WASHINGTON (Reuters) - A year after Islamic State declared a caliphate on territory seized in Iraq and Syria, the al Qaeda splinter group faces military pressure from a U.S.-led coalition but remains a potent force holding key cities, the Pentagon said on Monday.

Army Colonel Steve Warren, a Defense Department spokesman, said the militant group has lost a quarter of the land it controlled at the height of its expansion and has broken and run on several occasions in northern Syria in the face of an offensive by Kurdish-led forces.

But Islamic State militants still control the Iraqi city of Mosul, where leader Abu Bakr al-Baghdadi appeared last July to declare himself the head of the new caliphate, which had been proclaimed on June 29, 2014. The group recently captured the key Sunni city of Ramadi, the capital of Iraq's vast western province of Anbar.

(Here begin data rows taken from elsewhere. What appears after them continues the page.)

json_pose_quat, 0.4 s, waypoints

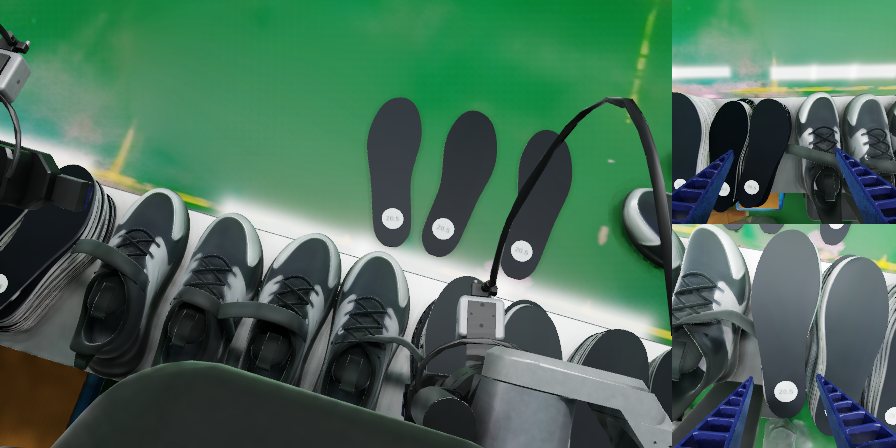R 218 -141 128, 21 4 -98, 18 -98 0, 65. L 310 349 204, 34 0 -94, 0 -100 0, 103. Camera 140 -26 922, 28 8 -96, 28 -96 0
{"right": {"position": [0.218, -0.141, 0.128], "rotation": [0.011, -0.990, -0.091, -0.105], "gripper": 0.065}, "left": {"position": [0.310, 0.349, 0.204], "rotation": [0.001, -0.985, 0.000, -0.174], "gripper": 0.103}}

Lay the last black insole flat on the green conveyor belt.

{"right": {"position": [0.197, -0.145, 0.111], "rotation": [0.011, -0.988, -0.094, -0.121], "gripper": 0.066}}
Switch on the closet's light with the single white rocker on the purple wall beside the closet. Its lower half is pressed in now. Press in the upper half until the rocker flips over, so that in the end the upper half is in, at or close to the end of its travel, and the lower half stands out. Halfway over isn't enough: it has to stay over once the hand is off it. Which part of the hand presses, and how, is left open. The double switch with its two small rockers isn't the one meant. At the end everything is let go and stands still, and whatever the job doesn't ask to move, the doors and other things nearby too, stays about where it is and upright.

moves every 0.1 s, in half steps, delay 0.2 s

"It's a tough fight. We said a year ago that we expected this fight to expel ISIL from Iraq to be a fight that takes years, with an 's'. Years," Warren said, using an alternate acronym for the extremist group.

"ISIL has lost well over 25 percent of the territory that they held at the height of their incursion into Iraq. We have destroyed thousands of pieces of equipment," he added. "We believe that we are having impact."

But he also noted the group is still capable of mustering enough combat power to create the kind of destructive havoc seen last week in the Syrian city of Kobani, where hundreds of civilians were killed by vehicle bombs or shot.

Warren described the Kobani attack as a "limited incursion," noting the militants had been "beaten out of there" by local forces and U.S.-led air strikes.

He also said anti-ISIL forces had established an unbroken line, running near the Turkish border from the Iraqi frontier to just west of Kobani, a stretch of nearly 250 miles (400 km).

When the assault on Kobani occurred, anti-ISIL and coalition forces were focused on strengthening that line near the town of Tel Abyad in order to cut off the flow of foreign fighters and supplies slipping across the border from Turkey.

"That is obviously an indicator that ISIL is still able to ... conduct attacks. But the fact that they were so rapidly beaten out of there says ISIL isn't as powerful as they would like you to believe," Warren added.